I appreciate any input as this is driving me crazy. It was working better earlier so this could as well be a driver issue after all.

-d opencl driver info:

 0.291417 [opencl_init] device 1 `Ellesmere' supports image sizes of 16384 x 16384
 0.291420 [opencl_init] device 1 `Ellesmere' allows GPU memory allocations of up to 6745MB

 [opencl_init] device 1: Ellesmere 
 CANONICAL_NAME:           ellesme
 GLOBAL_MEM_SIZE:          8192MB
 MAX_WORK_GROUP_SIZE:      256
 MAX_WORK_ITEM_DIMENSIONS: 3
 MAX_WORK_ITEM_SIZES:      [ 1024 1024 1024 ]
 DRIVER_VERSION:           3354.7 (PAL,HSAIL)
 DEVICE_VERSION:           OpenCL 2.0 AMD-APP (3354.7)

So surface blur with opencl is working for all other AMD users?

Just gave it a fast try (never used this module before) and seems to work for me, but I’m on Windows.

1 Like

Thank you! Try moving the picture, zooming in and out. Sometimes it works for a few steps for me as well before it crashes.

Did everything on some pictures. No problems here.

1 Like

Thanks, so it could be a Linux problem or a Arch problem still :confused:

I can’t reproduce on some images with the same modules and masks copied. Yet for some pictures it’s an almost instant crash…

Also with slightly different settings there is no crash at all. Might it be the crop size that leads to this. Maybe a more capable person than me can spot the differences in the xmps causing this:
This one doesn’t crash dt:

While this one does after a few zooming and panning events:

Just exchanging history does not make it not crash. I don’t know if I’m following the right path. Fishing in the dark :confused:

If someone wants to have a go, this image also crashes after zooming and panning for maximum 10s. XMP file included.

I played around with this one, two times (panning, zooming, changing some values). No problems here.

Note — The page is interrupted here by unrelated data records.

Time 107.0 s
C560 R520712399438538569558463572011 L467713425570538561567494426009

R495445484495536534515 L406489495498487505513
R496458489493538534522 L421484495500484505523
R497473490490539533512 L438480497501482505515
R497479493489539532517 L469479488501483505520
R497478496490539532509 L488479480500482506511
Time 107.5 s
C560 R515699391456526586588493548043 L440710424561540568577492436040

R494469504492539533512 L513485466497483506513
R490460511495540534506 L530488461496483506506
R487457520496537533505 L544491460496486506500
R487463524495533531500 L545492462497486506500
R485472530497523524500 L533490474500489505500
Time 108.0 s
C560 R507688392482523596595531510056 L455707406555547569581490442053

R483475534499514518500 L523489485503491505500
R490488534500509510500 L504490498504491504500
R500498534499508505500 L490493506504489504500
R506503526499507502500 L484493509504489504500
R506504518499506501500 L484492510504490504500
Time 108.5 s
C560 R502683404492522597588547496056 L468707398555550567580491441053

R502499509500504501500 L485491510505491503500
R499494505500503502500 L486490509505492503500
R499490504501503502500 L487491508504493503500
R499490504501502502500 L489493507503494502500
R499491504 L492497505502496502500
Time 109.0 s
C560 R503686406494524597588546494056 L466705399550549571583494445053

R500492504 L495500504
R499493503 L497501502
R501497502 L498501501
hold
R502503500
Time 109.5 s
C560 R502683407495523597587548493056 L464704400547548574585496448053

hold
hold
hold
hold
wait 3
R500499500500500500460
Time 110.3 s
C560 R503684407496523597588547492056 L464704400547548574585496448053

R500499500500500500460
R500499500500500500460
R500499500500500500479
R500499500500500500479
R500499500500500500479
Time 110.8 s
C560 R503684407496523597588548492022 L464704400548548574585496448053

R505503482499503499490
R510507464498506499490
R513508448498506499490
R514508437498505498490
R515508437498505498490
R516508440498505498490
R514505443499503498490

Not tested the other ones since they came without raw files.

1 Like

Just out of curiosity… what happens if you add this line to src/iop/bilateral.cc at line 212, and then cause the crash to occur?

    fprintf(stderr, "threads=%d procs=%d\n", omp_get_max_threads(), omp_get_num_procs());
// splat into the lattice

Does it print values for threads and procs that do not match?

https://www.toptal.com/developers/hastebin/elagijalow.yaml

seems to be always 4 - 4

Ok I think I see the problem… your backtrace indicates that in the input image from the previous module in the pipeline, there was a pixel whose value was NaN. That caused the crash in surface blur. So probably surface blur should be fixed so that it can handle NaN values without crashing, and also whatever created that NaN value earlier in the pipeline should be investigated.

1 Like

I often see green blocks at the border (of the current zoom level). I think it happens when using RCD. I’ll try to see if Amaze doesn’t exhibit that.

Indeed with Amaze I don’t see green blocks and I can’t force the crash. Thanks for pointing me in the right direction!

Haha It left scars in my brain as I constantly keep waiting for darktable to crash when some rendering takes a little while longer :smiley: